Given that thread scheduling happens very quickly, you must also know fairly precisely when the non-optimal scheduling occurred, likely to within a few milliseconds. To help you find the related event sequence, you can use the zoom feature to examine short timeframes within the trace.

The Timeline screenshot shown below contains the timelines of all cpu_burner, hw_server, and high_prio_client threads from our sample program. Here, the user clicked a Running event in the cpu_burner Thread 1 timeline and hovered the pointer over the yellow arrow to show the event details:

Screenshot of Timeline pane showing Running event highlighted in cpu_burner Thread 1, with hw_server Thread 4 in Semaphore Blocked state, Thread 5 in Ready state, and high_prio_client Thread 1 in Reply Blocked state

Based on the state coloring used by the System Profiler, we can see that hw_server Thread 5 was Ready, hw_server Thread 4 was Semaphore Blocked, and high_prio_client Thread 1 was Reply Blocked while cpu_burner Thread 1 was Running. For readability, you can show the state names by selecting State Labels in the Toggle Labels dropdown () in the upper left toolbar. Information about the default mapping of colors to states and how to change that mapping is found in the Timeline State Colors reference. Note that the pink ellipses shown here are callouts in the diagram, to make these color changes stand out, and not actually drawn by the IDE.

From our application design, we know that the server threads each run at level 10 and the client thread runs at level 40. This explains why QNX Neutrino scheduled the cpu_burner thread, which runs at level 15, instead of hw_server Thread 5. But that particular server thread was blocking two threads, because after it ran later (briefly) and generated events, hw_server Thread 4 and high_prio_client Thread 1 were then able to run, as shown in the next screenshot.

Screenshot of Timeline pane showing that hw_server Thread 5 generated events just after cpu_burner Thread 1 finished running and just before hw_server Thread 4 resumed running

Here, the user clicked a SyncSemPost Enter event from hw_server Thread 5 and hovered the pointer to show the event details. This semaphore post (release) apparently unblocked Thread 4, as seen by the color change in this other thread's timeline. This other thread apparently then replied to high_prio_client Thread 1, as seen by the client thread's timeline color change. Again, the pink circle here is a callout in the diagram and not drawn by the IDE.

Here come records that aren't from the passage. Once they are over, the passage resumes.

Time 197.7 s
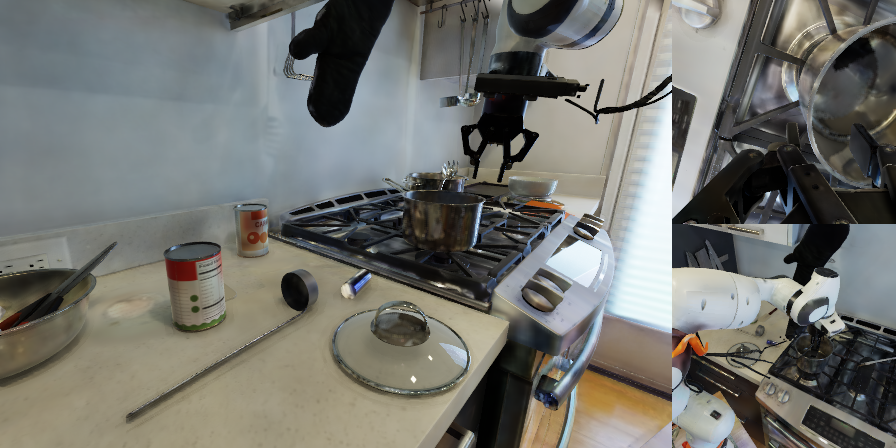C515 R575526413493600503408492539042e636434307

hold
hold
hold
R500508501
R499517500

With priority inheritance, the client's higher priority of 40 would have been propagated to Thread 4 and Thread 5. This latter server thread would have run before the cpu_burner thread and released the semaphore, allowing the other two threads to complete their work. But because semaphores were used instead of mutexes, no priority inheritance was done and thus, priority inversion occurred.

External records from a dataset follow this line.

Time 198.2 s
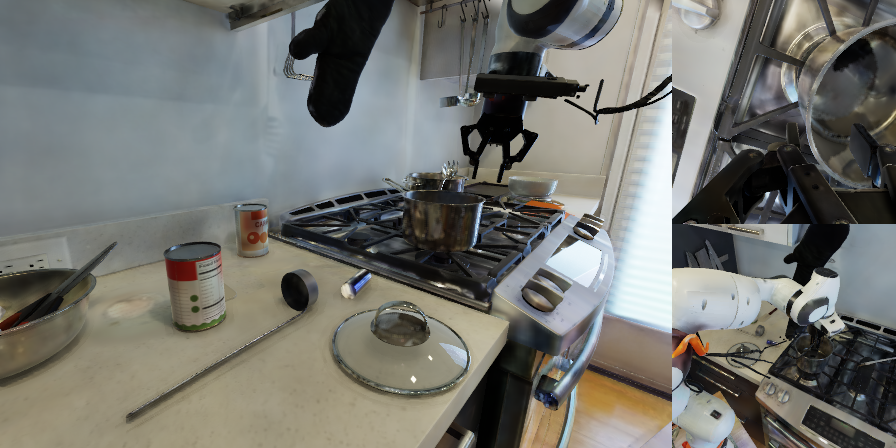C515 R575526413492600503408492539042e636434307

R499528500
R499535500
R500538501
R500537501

Finding events that caused priority inversion

The Timeline pane works well if you have a good idea of exactly when priority inversion occurred and which threads were involved. But given the huge number of events in most traces, it can be more practical to search for the events emitted when an application misses its deadlines. When this happens, many applications write messages to a log file or output stream. Our program uses printf(), which calls write(), which calls MsgSendV(). We can then search for the event that's emitted when the kernel enters this last function and that's owned by the high-priority thread that we think was improperly delayed.

Using the Trace Search tab of the Search dialog (which is accessed through Search > Search or Ctrl–H), we create a search condition for MsgSendV Enter events for high_prio_client Thread 1. Instructions on creating and configuring search conditions are given in the System Profiler reference.

When a search is run, the IDE displays the results in the Search view:

Screenshot of Search view listing MsgSendV Enter events for high_prio_client Thread 1

You can double-click a row in the results to navigate to that event in the timeline display. In addition to highlighting the event with a yellow arrow and dotted vertical line, the Timeline pane draws red circles around it and other events of the same type. The toolbar in the upper left corner of the IDE provides buttons for navigating between events in the timeline.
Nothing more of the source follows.